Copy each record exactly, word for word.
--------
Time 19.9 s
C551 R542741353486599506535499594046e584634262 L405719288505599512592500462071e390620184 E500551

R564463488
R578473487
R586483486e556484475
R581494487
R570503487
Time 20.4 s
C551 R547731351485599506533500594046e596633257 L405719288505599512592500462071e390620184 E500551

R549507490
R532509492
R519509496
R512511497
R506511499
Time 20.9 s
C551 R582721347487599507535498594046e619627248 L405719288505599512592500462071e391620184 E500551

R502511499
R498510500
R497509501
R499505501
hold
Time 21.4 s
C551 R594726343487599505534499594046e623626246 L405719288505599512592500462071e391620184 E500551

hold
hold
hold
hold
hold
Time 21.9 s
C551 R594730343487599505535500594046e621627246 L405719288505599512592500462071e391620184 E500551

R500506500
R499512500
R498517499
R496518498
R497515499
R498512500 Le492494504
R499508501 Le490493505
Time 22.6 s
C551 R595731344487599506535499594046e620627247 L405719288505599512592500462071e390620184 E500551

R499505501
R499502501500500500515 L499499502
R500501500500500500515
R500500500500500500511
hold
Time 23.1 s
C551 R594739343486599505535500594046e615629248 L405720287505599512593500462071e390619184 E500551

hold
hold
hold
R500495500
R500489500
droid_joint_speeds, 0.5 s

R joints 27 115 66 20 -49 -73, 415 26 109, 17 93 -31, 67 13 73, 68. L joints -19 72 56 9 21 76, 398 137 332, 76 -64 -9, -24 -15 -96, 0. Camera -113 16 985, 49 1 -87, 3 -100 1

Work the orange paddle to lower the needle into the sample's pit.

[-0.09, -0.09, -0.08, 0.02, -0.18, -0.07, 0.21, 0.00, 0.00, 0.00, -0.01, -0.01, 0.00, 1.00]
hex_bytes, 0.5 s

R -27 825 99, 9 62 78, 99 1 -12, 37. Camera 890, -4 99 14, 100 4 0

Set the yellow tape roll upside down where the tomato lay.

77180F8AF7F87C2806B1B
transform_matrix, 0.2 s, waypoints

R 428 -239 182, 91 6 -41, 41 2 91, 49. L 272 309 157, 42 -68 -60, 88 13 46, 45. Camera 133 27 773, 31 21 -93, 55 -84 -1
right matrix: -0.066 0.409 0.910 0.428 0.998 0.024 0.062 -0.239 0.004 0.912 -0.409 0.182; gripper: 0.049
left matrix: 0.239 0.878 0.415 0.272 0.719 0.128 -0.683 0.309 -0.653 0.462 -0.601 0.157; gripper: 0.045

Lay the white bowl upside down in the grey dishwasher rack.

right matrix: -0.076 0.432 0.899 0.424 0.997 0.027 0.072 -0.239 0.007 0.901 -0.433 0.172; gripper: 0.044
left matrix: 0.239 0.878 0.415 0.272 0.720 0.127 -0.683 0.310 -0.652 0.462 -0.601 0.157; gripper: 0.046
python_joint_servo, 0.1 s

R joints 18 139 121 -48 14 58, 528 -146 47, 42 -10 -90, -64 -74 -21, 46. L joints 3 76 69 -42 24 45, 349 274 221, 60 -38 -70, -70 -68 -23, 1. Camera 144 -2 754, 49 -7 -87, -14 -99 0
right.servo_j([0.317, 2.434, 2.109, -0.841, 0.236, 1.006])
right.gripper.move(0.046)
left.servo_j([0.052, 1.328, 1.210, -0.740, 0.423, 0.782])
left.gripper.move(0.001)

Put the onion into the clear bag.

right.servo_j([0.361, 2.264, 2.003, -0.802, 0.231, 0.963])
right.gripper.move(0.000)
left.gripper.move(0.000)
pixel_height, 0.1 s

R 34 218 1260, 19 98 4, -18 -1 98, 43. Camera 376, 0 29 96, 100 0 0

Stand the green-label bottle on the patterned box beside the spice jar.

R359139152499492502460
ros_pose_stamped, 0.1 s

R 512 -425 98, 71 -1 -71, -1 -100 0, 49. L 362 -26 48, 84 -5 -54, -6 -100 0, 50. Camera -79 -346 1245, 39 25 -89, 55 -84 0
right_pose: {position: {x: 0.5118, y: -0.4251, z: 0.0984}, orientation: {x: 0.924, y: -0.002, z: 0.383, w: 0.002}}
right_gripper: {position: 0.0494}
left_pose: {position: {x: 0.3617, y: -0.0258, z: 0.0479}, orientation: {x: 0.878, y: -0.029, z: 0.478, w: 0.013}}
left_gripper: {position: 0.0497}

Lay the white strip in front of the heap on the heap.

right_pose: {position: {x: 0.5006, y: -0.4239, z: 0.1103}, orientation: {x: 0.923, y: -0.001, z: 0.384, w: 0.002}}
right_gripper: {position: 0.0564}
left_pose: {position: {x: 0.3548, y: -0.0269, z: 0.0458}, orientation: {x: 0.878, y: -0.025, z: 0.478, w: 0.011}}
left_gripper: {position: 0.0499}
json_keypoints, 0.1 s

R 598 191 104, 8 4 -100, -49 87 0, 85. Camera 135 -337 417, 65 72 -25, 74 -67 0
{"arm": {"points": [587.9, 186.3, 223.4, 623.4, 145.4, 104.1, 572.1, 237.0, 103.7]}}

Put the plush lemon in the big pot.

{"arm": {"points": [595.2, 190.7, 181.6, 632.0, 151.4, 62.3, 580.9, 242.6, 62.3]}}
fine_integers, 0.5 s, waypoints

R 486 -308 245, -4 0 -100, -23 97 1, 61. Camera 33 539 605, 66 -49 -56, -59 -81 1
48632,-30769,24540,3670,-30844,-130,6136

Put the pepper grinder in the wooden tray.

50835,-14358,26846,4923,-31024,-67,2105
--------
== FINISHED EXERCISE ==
Time 19.9 s
C551 R542741353486599506535499594046e584634262 L405719288505599512592500462071e390620184 E500551

R564463488
R578473487
R586483486e556484475
R581494487
R570503487
Time 20.4 s
C551 R547731351485599506533500594046e596633257 L405719288505599512592500462071e390620184 E500551

R549507490
R532509492
R519509496
R512511497
R506511499
Time 20.9 s
C551 R582721347487599507535498594046e619627248 L405719288505599512592500462071e391620184 E500551

R502511499
R498510500
R497509501
R499505501
hold
Time 21.4 s
C551 R594726343487599505534499594046e623626246 L405719288505599512592500462071e391620184 E500551

hold
hold
hold
hold
hold
Time 21.9 s
C551 R594730343487599505535500594046e621627246 L405719288505599512592500462071e391620184 E500551

R500506500
R499512500
R498517499
R496518498
R497515499
R498512500 Le492494504
R499508501 Le490493505
Time 22.6 s
C551 R595731344487599506535499594046e620627247 L405719288505599512592500462071e390620184 E500551

R499505501
R499502501500500500515 L499499502
R500501500500500500515
R500500500500500500511
hold
Time 23.1 s
C551 R594739343486599505535500594046e615629248 L405720287505599512593500462071e390619184 E500551

hold
hold
hold
R500495500
R500489500
droid_joint_speeds, 0.5 s

R joints 27 115 66 20 -49 -73, 415 26 109, 17 93 -31, 67 13 73, 68. L joints -19 72 56 9 21 76, 398 137 332, 76 -64 -9, -24 -15 -96, 0. Camera -113 16 985, 49 1 -87, 3 -100 1

Work the orange paddle to lower the needle into the sample's pit.

[-0.09, -0.09, -0.08, 0.02, -0.18, -0.07, 0.21, 0.00, 0.00, 0.00, -0.01, -0.01, 0.00, 1.00]
hex_bytes, 0.5 s

R -27 825 99, 9 62 78, 99 1 -12, 37. Camera 890, -4 99 14, 100 4 0

Set the yellow tape roll upside down where the tomato lay.

77180F8AF7F87C2806B1B
transform_matrix, 0.2 s, waypoints

R 428 -239 182, 91 6 -41, 41 2 91, 49. L 272 309 157, 42 -68 -60, 88 13 46, 45. Camera 133 27 773, 31 21 -93, 55 -84 -1
right matrix: -0.066 0.409 0.910 0.428 0.998 0.024 0.062 -0.239 0.004 0.912 -0.409 0.182; gripper: 0.049
left matrix: 0.239 0.878 0.415 0.272 0.719 0.128 -0.683 0.309 -0.653 0.462 -0.601 0.157; gripper: 0.045

Lay the white bowl upside down in the grey dishwasher rack.

right matrix: -0.076 0.432 0.899 0.424 0.997 0.027 0.072 -0.239 0.007 0.901 -0.433 0.172; gripper: 0.044
left matrix: 0.239 0.878 0.415 0.272 0.720 0.127 -0.683 0.310 -0.652 0.462 -0.601 0.157; gripper: 0.046
python_joint_servo, 0.1 s

R joints 18 139 121 -48 14 58, 528 -146 47, 42 -10 -90, -64 -74 -21, 46. L joints 3 76 69 -42 24 45, 349 274 221, 60 -38 -70, -70 -68 -23, 1. Camera 144 -2 754, 49 -7 -87, -14 -99 0
right.servo_j([0.317, 2.434, 2.109, -0.841, 0.236, 1.006])
right.gripper.move(0.046)
left.servo_j([0.052, 1.328, 1.210, -0.740, 0.423, 0.782])
left.gripper.move(0.001)

Put the onion into the clear bag.

right.servo_j([0.361, 2.264, 2.003, -0.802, 0.231, 0.963])
right.gripper.move(0.000)
left.gripper.move(0.000)
pixel_height, 0.1 s

R 34 218 1260, 19 98 4, -18 -1 98, 43. Camera 376, 0 29 96, 100 0 0

Stand the green-label bottle on the patterned box beside the spice jar.

R359139152499492502460
ros_pose_stamped, 0.1 s

R 512 -425 98, 71 -1 -71, -1 -100 0, 49. L 362 -26 48, 84 -5 -54, -6 -100 0, 50. Camera -79 -346 1245, 39 25 -89, 55 -84 0
right_pose: {position: {x: 0.5118, y: -0.4251, z: 0.0984}, orientation: {x: 0.924, y: -0.002, z: 0.383, w: 0.002}}
right_gripper: {position: 0.0494}
left_pose: {position: {x: 0.3617, y: -0.0258, z: 0.0479}, orientation: {x: 0.878, y: -0.029, z: 0.478, w: 0.013}}
left_gripper: {position: 0.0497}

Lay the white strip in front of the heap on the heap.

right_pose: {position: {x: 0.5006, y: -0.4239, z: 0.1103}, orientation: {x: 0.923, y: -0.001, z: 0.384, w: 0.002}}
right_gripper: {position: 0.0564}
left_pose: {position: {x: 0.3548, y: -0.0269, z: 0.0458}, orientation: {x: 0.878, y: -0.025, z: 0.478, w: 0.011}}
left_gripper: {position: 0.0499}
json_keypoints, 0.1 s

R 598 191 104, 8 4 -100, -49 87 0, 85. Camera 135 -337 417, 65 72 -25, 74 -67 0
{"arm": {"points": [587.9, 186.3, 223.4, 623.4, 145.4, 104.1, 572.1, 237.0, 103.7]}}

Put the plush lemon in the big pot.

{"arm": {"points": [595.2, 190.7, 181.6, 632.0, 151.4, 62.3, 580.9, 242.6, 62.3]}}
fine_integers, 0.5 s, waypoints

R 486 -308 245, -4 0 -100, -23 97 1, 61. Camera 33 539 605, 66 -49 -56, -59 -81 1
48632,-30769,24540,3670,-30844,-130,6136

Put the pepper grinder in the wooden tray.

50835,-14358,26846,4923,-31024,-67,2105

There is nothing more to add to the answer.